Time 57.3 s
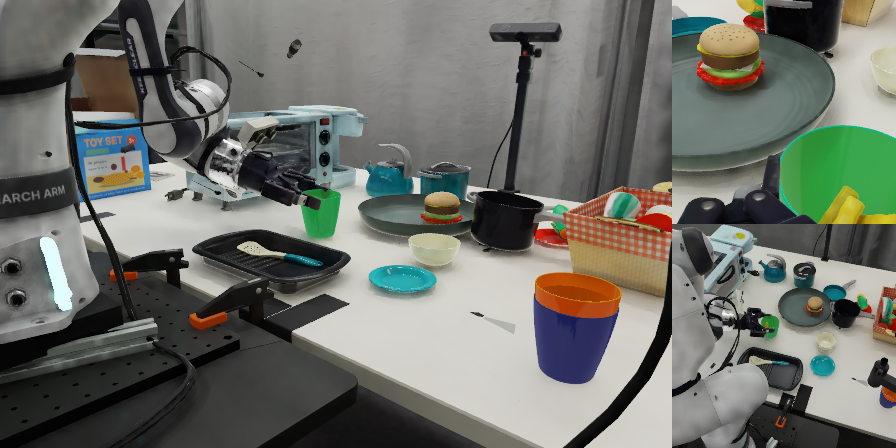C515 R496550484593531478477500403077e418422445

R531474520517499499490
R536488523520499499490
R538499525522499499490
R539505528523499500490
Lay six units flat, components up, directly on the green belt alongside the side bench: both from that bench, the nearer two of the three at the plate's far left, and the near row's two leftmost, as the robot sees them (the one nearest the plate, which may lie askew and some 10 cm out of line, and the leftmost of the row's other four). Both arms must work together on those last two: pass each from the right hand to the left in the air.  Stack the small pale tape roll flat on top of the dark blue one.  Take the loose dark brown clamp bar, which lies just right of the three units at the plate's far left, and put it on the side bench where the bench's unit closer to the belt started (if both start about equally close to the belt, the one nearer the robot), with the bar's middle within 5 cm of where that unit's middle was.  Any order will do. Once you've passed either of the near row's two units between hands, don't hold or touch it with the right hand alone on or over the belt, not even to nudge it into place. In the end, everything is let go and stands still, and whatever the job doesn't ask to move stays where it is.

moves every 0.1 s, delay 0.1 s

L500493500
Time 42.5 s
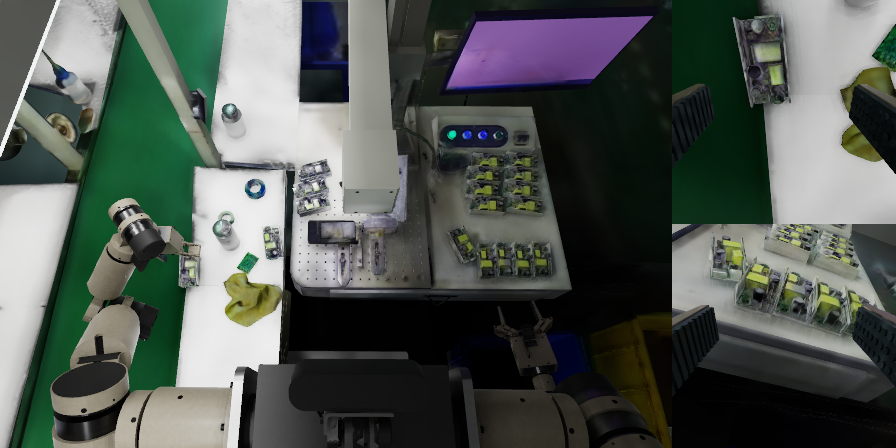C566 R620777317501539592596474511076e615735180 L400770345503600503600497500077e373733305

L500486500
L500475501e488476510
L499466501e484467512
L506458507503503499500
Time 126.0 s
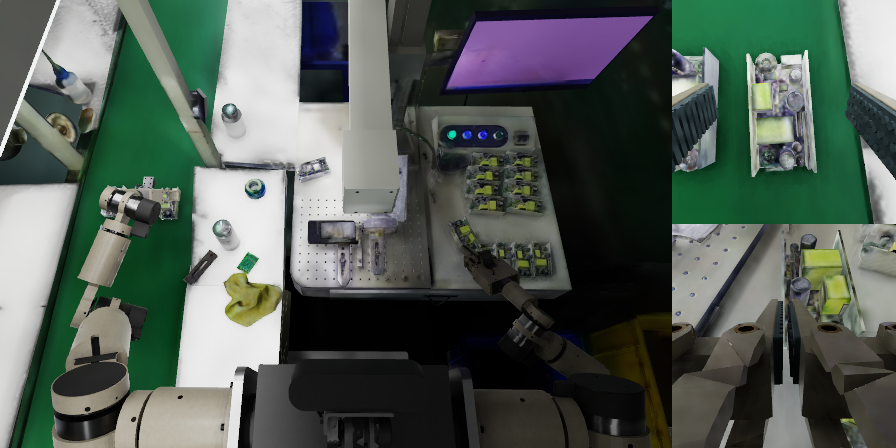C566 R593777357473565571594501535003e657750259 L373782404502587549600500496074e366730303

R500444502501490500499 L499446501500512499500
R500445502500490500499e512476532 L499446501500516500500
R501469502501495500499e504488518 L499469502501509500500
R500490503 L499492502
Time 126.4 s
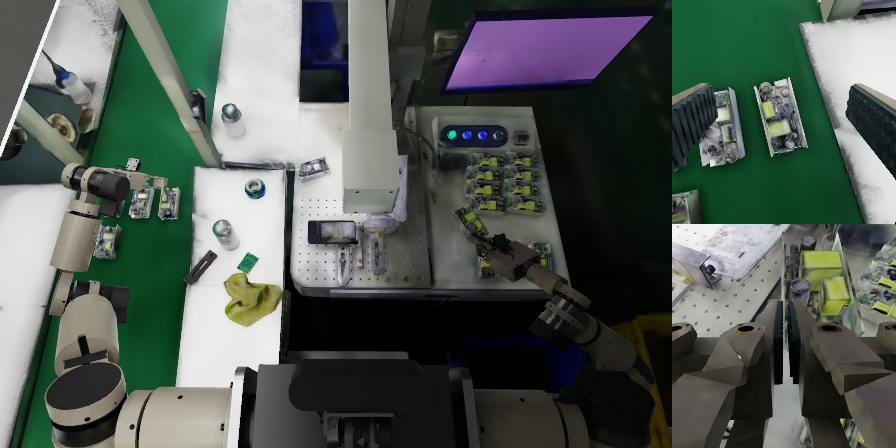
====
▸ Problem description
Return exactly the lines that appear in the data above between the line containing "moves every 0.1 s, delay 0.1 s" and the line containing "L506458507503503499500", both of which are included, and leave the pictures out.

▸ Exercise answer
moves every 0.1 s, delay 0.1 s

L500493500
Time 42.5 s
C566 R620777317501539592596474511076e615735180 L400770345503600503600497500077e373733305

L500486500
L500475501e488476510
L499466501e484467512
L506458507503503499500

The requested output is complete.